4. The process for the preparation of formula (I) as claimed in claim 1, wherein the alkali metal hydride used in step b) is selected from lithium hydride, sodium hydride or potassium hydride.
5. The process for the preparation of formula (I) as claimed in claim 1, wherein the methylating agent used in step b) is selected from dimethyl sulphate or methyl iodide and the organic solvent used in step b) is selected from dimethyl ketone, ethyl methyl ketone, isopropyl ketone, methyl isobutyl ketone, diethyl ketone or tetrahydrofuran.
6. The process for the preparation of formula (I) as claimed in claim 1, wherein the alcohol (C1-C4) solvent used in step a) and step c) is selected from methanol, ethanol, isopropanol, n-propanol, n-butanol, isobutanol or tert-butanol.
7. The process for the preparation of formula (I) as claimed in claim 1, wherein catalytic amount of hydrochloric acid used in step c) is 1:50 (%w/w) with respect to N-(2-chloropyrimidin-4-yl)-N-methyl-2,3-dimethyl-2H-indazol-6-amine of formula (V).
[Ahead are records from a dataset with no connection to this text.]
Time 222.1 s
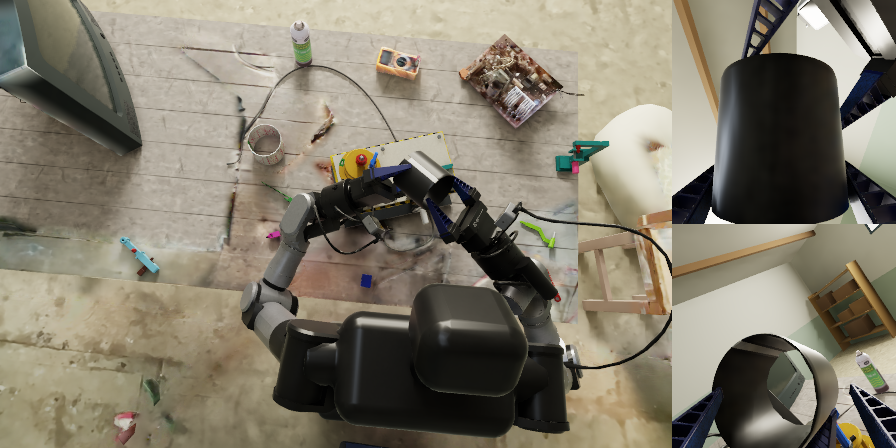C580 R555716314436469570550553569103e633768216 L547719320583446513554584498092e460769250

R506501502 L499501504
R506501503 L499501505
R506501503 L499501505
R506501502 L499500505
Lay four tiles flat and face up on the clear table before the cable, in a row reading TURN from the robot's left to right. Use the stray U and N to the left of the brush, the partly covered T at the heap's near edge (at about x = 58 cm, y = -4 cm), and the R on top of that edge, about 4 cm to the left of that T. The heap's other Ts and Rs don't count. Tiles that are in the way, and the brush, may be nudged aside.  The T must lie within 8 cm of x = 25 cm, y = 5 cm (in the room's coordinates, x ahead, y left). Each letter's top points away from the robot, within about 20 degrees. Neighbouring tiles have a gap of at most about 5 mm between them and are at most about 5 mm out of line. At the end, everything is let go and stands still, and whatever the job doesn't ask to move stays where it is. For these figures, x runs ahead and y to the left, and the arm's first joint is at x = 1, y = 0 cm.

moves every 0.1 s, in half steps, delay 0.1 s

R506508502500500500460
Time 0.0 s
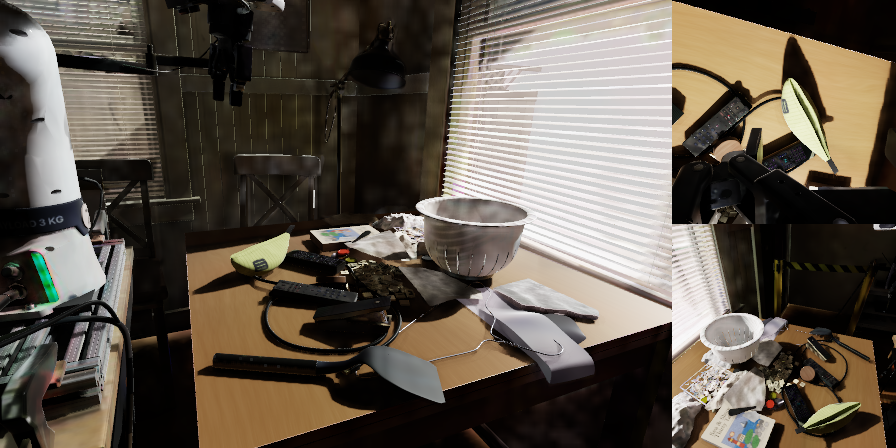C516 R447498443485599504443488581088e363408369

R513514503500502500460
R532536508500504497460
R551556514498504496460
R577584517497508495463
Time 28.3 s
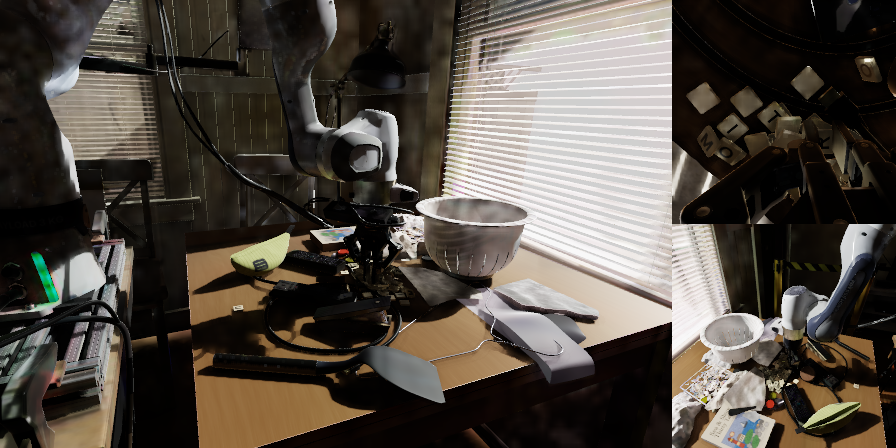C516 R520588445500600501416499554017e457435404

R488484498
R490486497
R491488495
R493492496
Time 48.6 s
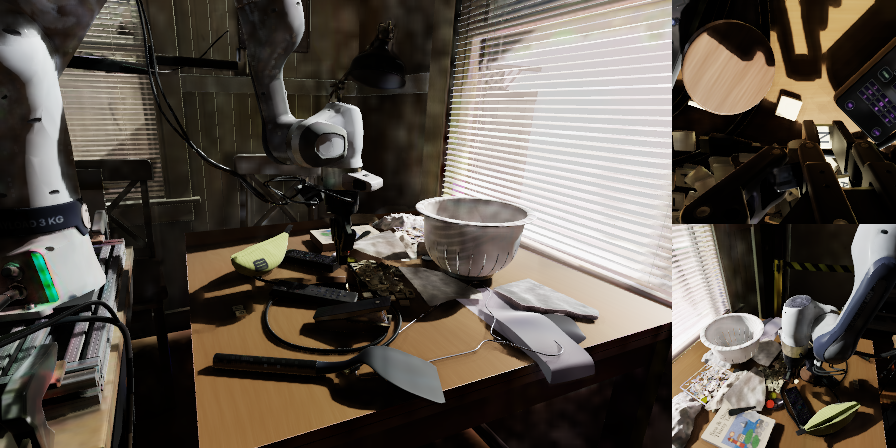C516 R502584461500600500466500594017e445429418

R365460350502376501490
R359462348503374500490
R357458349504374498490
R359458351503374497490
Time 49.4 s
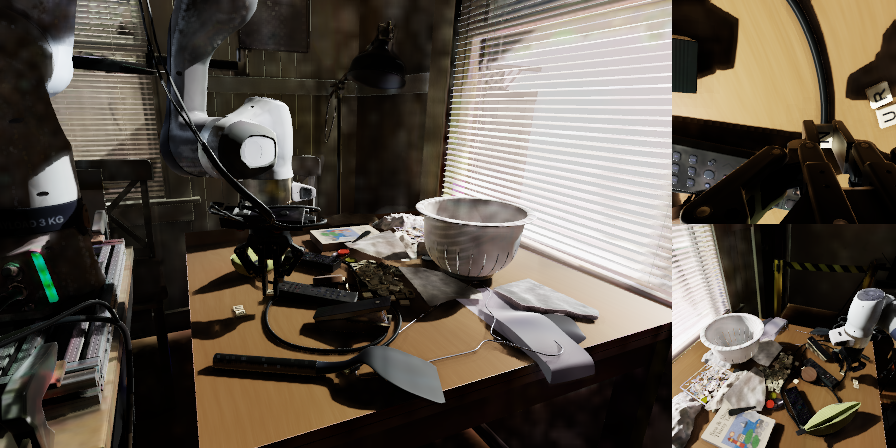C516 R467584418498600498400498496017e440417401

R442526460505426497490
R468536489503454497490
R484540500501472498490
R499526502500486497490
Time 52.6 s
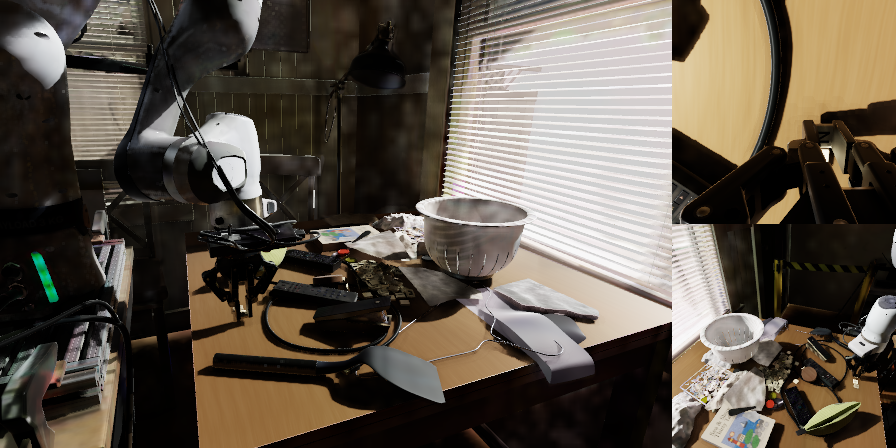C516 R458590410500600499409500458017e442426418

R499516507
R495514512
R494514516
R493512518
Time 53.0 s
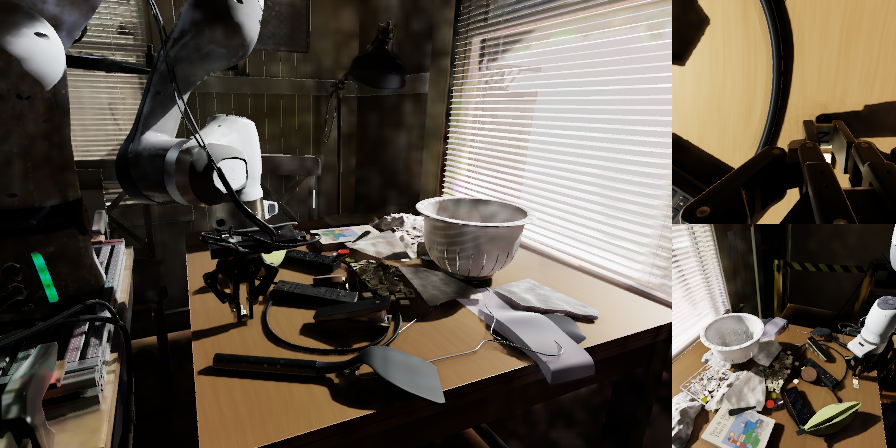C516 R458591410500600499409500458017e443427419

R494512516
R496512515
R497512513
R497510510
8. The process for preparing N-(2-chloropyrimidin-4-yl)-N-methyl-2,3-dimethyl-2H-indazol-6-amine of formula (V) according to step b) of claim 1, comprising the steps of-
a). charging compound of formula (IV) into an organic solvent at room temperature;
b). cool the reaction mass upto 0-10°C under stirring;
c). adding alkali metal hydride and stir for 15 minutes at 0-20°C;
d). adding methylating agent at 0-10°C;
e). raising the reaction mass temperature upto 25-30°C;
f). isolating the compound of formula (V);
g). purifying the compound of formula (V).
9. A crystalline form of Pazopanib Hydrochloride of formula (I) designated as Form S1 is characterised by
i). XRPD diffraction angle peaks at 5.8, 10.7, 13.9, 15.7, 16.5, 17.0, 19.9, 23.7, 24.2, 24.5, 25.5 and 26.2 ± 0.2°2?;
ii). DSC thermogram having an endothermic peak ranging between 292±5°C.
10. The process for preparation of crystalline Form S1 of Pazopanib Hydrochloride of formula (I) as claimed in claim 9, comprising the steps of;
a). providing a mixture of Pazopanib Hydrochloride crude of formula (VII) in methanol;
b). raising the temperature of the reaction mass upto 60-70°C;
c). stirring the reaction mass till dissolution;
d). adding activated carbon;
e). filtering and distilling the reaction mass;
f). cooling the reaction mass to 20°C;
g). isolating the compound of formula (I).